The addition of Almond flour to the recipe adds Iron, Calcium, and Protein to the cookies. The dark chocolate adds anti-oxidants. (If you like some of the chocolate chips can be replaced with dried cherries, which would also increase the anti-oxidants, and make these more of a 'grown-up' cookie.)

These are thin and crispy chocolate chip cookies. Very crispy. Don't try to sneak one near the kids because they'll hear you crunching it even if they can't see you eating it.

Hip Deep In Baby Poop

In the Moo Household there are two little Moos. Baby Moo is three months old, Toddler Moo is a bit past two and a half.

We've been working on potty training with Toddler Moo. So far with no real results of a satisfactory to grown ups variety. Toddler Moo on other hand has been enchanted with all things poop. Today while I was putting Baby Moo to sleep (Which means that I am upstairs, where it is quiet, and Toddler Moo is downstairs to keep it that way.) my keen mommy hearing picked up something vaguely like "poopy" from downstairs.

I head down to investigate, and see Toddler Moo dancing at the bottom of the stairs in his shirt. Since he was wearing a shirt, pants, diaper, and socks when I saw him three minutes earlier I am somewhat dismayed. I become very dismayed when I realized that yes, he is singing "Poopy."

He then leads me through the kitchen, past his pants, socks, and diaper, all of which are pristine, into the dining room where he proudly shows me how he pooped on the floor.

As I am cleaning him and the floor up we have a conversation about how there are only two acceptable places to poop, in his diaper and in the potty. We go over this several hundred times because he keeps saying "I don't know." when I ask him where it's o.k. to poop.

An hour later I've got both Baby Moo and Toddler Moo down for their naps, so I decide to do something reckless, something wild, something I've really wanted to do since last night. I get a shower.

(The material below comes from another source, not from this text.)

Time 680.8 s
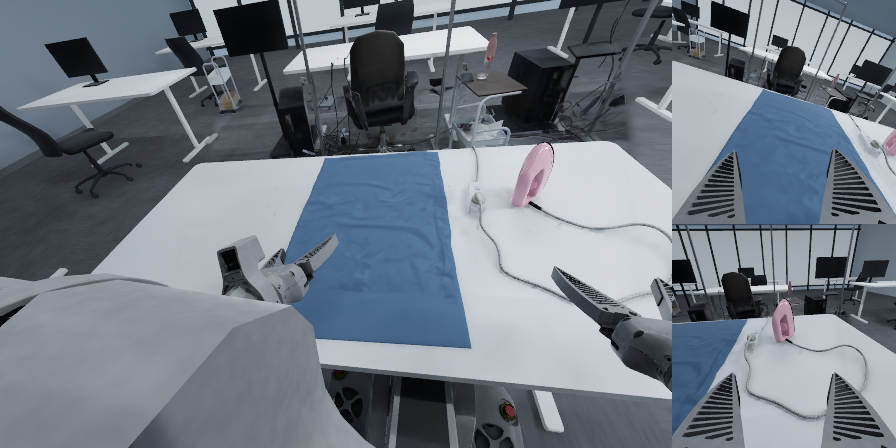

When I get out Baby Moo is screaming, because he's very good at waking up at exactly the least convenient moment possible.

I grab him and take him into my room, where I continue to get dried off and dress. I hear some faint sounds from Toddle Moo's room but this does not worry me. After all, he often plays in there for a bit before settling into his nap. However, a few minutes later, when I've brushed my hair and gotten Baby Moo fully calmed down I hear something that puts a chill in my heart: the sound of splashing.

Now, there is only one thing in our house that a toddler can splash in that does not require turning on water first (Which I very much did not hear!) and that would be the toilet.

I enter the boy's bathroom and find Toddler Moo, once more in just a shirt, dunking his diaper in the toilet. (He does get full points here for remembering 'Poop goes in the potty.') He is covered in poop. While taking off his diaper he's gotten poop up to his elbows, on both legs, and feet. His socks and shirt are smeared with it. The bathroom is not exactly a bastion of hygiene either.

I gingerly peel his clothing off and toss him in the tub to hose him off. (It is about this time that Baby Moo notices that I am no longer in the room with him and begins to scream.) I hurry through the washing to so I can try get to the baby.

I'm heading into Toddler Moo's room when the smell of poop almost knocks me over. In addition to getting poop all over himself, and the bathroom, he somehow managed to get it all over his bed as well. (Interesting side note, although the quilt and sheets were smeared, not a single stuffed animal, a whole zoo of which live on his bed, had even a molecule of poop on them.)

At that point I was just about to join Baby Moo in screaming.

But I don't because Toddler Moo is so happy about getting the poop in the potty. Plus he was deeply satisfied at staving off nap time for an extra half hour, and he got some brand new sheets to sleep on.

Moral of the story: Be very specific about how you want that poop to end up in the potty when talking to a two-year old.